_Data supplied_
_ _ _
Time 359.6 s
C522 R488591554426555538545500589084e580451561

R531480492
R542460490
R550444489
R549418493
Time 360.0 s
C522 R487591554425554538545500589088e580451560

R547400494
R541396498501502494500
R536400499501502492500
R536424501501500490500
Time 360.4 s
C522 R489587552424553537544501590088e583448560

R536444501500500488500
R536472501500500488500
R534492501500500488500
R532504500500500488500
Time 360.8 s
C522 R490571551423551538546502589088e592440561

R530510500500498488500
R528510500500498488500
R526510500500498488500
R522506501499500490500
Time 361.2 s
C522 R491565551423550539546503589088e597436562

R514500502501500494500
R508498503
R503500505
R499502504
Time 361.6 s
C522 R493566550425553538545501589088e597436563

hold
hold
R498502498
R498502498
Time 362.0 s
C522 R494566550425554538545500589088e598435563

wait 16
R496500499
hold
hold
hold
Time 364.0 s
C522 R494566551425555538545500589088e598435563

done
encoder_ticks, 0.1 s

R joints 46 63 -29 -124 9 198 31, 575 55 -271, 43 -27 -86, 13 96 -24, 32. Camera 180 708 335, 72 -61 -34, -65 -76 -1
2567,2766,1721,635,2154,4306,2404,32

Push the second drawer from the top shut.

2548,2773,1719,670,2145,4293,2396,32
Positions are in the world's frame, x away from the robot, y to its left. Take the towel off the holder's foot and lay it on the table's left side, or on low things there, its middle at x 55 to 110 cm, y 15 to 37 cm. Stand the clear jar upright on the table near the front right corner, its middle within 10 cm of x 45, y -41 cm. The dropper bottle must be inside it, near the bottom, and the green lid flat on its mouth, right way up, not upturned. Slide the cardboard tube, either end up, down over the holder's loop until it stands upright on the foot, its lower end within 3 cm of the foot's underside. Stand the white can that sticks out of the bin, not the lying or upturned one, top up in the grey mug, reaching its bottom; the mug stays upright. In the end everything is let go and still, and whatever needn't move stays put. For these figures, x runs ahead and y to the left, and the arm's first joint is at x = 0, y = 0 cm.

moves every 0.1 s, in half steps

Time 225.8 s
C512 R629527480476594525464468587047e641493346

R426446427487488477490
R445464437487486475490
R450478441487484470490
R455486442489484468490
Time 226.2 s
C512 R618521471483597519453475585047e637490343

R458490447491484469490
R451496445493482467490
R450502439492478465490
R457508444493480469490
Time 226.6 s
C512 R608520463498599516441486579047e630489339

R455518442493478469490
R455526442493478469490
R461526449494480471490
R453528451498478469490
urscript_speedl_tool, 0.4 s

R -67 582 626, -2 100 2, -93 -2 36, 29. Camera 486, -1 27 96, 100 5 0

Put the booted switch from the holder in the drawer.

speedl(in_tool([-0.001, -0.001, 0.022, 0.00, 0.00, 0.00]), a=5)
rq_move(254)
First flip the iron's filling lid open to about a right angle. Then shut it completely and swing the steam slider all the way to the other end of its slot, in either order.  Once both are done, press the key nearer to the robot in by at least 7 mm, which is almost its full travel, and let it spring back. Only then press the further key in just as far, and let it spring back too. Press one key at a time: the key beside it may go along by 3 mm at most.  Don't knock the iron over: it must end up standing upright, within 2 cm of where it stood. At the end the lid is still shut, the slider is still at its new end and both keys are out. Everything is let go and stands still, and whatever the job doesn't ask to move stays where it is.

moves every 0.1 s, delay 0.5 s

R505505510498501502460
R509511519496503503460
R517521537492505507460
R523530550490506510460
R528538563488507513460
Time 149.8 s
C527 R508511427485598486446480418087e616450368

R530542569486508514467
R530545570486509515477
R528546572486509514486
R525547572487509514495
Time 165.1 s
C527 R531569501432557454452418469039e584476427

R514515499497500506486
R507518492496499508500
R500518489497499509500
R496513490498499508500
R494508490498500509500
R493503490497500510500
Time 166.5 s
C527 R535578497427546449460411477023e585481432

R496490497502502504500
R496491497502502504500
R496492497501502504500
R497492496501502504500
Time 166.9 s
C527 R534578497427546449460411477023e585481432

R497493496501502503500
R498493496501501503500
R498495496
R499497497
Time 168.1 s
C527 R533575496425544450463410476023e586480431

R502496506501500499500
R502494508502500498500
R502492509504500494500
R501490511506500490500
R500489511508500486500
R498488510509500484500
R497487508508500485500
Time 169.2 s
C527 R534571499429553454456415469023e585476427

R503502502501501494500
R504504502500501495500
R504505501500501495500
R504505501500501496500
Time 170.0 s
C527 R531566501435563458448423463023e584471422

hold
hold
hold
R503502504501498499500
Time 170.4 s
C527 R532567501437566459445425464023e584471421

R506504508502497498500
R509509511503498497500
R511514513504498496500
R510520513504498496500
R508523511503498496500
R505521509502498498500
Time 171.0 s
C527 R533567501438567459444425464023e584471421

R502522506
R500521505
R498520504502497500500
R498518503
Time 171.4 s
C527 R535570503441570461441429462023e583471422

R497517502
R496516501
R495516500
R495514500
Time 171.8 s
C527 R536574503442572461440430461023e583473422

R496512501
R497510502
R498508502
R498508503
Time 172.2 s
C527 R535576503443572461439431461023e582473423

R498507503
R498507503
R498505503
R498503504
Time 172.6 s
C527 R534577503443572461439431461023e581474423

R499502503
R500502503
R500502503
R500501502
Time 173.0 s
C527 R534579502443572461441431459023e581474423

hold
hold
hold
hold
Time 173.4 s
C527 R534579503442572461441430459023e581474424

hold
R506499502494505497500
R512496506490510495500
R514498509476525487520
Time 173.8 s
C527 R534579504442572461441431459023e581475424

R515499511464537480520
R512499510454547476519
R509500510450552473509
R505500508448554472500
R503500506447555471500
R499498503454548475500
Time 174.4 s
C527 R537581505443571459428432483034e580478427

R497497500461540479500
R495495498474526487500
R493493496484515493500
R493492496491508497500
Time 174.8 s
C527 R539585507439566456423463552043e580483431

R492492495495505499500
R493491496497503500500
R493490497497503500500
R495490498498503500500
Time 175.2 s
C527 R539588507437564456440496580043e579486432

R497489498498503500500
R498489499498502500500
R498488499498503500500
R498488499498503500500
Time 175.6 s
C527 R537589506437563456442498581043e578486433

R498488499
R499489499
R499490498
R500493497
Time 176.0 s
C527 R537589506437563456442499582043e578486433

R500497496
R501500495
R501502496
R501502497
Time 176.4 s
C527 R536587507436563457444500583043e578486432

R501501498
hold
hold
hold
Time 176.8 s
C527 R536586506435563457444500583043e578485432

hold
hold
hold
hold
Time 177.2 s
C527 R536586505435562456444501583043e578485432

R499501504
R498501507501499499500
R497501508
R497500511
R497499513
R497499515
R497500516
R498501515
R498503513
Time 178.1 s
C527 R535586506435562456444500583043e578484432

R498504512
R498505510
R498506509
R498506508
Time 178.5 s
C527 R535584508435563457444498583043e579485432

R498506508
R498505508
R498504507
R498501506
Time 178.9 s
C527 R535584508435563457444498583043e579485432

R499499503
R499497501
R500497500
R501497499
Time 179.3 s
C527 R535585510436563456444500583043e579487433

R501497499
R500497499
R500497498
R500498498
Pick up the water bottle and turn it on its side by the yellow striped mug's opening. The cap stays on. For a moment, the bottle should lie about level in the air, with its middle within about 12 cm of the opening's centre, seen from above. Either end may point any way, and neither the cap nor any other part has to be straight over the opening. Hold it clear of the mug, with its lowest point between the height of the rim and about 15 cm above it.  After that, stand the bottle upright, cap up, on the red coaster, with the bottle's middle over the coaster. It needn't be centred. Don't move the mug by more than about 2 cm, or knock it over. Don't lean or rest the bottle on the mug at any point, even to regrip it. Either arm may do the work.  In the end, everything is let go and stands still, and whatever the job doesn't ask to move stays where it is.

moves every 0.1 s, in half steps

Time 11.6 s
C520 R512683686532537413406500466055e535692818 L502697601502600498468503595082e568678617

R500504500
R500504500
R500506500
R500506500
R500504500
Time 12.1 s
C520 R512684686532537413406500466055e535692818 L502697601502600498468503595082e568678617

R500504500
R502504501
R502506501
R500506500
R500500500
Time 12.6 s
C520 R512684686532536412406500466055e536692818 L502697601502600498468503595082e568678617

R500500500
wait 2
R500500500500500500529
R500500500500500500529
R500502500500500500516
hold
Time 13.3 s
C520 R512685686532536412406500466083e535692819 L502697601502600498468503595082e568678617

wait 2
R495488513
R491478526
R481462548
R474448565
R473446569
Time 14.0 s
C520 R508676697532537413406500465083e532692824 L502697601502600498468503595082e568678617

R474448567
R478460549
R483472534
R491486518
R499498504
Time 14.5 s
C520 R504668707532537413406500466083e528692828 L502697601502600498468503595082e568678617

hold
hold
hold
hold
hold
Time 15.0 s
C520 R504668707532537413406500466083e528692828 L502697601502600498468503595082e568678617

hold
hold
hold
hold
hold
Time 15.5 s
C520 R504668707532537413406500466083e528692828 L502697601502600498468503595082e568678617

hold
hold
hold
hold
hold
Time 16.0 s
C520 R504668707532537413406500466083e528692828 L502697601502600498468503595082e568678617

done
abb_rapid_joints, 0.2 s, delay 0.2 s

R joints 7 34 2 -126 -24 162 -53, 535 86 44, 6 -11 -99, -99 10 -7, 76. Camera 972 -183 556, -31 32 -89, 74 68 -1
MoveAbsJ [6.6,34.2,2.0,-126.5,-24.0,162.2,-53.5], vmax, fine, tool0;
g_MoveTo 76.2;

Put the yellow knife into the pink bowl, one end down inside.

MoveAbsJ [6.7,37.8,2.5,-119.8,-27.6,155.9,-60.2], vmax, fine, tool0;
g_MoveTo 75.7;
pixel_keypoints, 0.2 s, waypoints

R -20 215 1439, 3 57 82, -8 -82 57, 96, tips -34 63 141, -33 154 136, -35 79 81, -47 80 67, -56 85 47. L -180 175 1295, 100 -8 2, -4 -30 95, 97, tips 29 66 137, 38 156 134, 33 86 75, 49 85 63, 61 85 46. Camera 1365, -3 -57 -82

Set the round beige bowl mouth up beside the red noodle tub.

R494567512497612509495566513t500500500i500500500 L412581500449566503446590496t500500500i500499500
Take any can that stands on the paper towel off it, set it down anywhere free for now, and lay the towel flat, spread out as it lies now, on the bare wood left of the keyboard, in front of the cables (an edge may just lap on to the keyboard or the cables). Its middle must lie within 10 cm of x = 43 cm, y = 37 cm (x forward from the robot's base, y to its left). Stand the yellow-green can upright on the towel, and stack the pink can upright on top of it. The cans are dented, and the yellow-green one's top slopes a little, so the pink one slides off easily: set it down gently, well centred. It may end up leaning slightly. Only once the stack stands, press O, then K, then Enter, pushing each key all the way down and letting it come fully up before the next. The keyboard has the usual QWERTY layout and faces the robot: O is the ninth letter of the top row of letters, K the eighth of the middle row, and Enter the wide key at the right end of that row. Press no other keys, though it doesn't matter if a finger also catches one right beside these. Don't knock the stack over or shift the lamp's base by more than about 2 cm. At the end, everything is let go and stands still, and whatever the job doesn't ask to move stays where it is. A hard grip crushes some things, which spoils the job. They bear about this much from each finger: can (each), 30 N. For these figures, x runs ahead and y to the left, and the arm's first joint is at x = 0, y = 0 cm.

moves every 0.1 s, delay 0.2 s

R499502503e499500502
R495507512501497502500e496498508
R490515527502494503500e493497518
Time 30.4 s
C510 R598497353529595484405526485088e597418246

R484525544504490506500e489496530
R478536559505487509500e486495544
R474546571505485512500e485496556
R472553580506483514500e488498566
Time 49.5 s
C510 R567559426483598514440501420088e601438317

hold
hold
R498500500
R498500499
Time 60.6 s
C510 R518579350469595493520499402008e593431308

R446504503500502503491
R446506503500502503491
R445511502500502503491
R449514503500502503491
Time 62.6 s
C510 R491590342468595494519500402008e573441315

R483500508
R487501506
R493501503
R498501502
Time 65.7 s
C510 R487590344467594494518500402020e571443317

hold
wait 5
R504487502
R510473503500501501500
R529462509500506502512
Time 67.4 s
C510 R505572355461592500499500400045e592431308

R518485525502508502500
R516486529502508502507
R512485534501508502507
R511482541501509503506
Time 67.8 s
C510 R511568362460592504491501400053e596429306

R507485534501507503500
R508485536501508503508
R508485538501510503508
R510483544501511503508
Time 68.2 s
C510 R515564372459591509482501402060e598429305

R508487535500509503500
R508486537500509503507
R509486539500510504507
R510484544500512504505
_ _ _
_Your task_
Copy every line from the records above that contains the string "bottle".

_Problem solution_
Positions are in the world's frame, x away from the robot, y to its left. Take the towel off the holder's foot and lay it on the table's left side, or on low things there, its middle at x 55 to 110 cm, y 15 to 37 cm. Stand the clear jar upright on the table near the front right corner, its middle within 10 cm of x 45, y -41 cm. The dropper bottle must be inside it, near the bottom, and the green lid flat on its mouth, right way up, not upturned. Slide the cardboard tube, either end up, down over the holder's loop until it stands upright on the foot, its lower end within 3 cm of the foot's underside. Stand the white can that sticks out of the bin, not the lying or upturned one, top up in the grey mug, reaching its bottom; the mug stays upright. In the end everything is let go and still, and whatever needn't move stays put. For these figures, x runs ahead and y to the left, and the arm's first joint is at x = 0, y = 0 cm.
Pick up the water bottle and turn it on its side by the yellow striped mug's opening. The cap stays on. For a moment, the bottle should lie about level in the air, with its middle within about 12 cm of the opening's centre, seen from above. Either end may point any way, and neither the cap nor any other part has to be straight over the opening. Hold it clear of the mug, with its lowest point between the height of the rim and about 15 cm above it.  After that, stand the bottle upright, cap up, on the red coaster, with the bottle's middle over the coaster. It needn't be centred. Don't move the mug by more than about 2 cm, or knock it over. Don't lean or rest the bottle on the mug at any point, even to regrip it. Either arm may do the work.  In the end, everything is let go and stands still, and whatever the job doesn't ask to move stays where it is.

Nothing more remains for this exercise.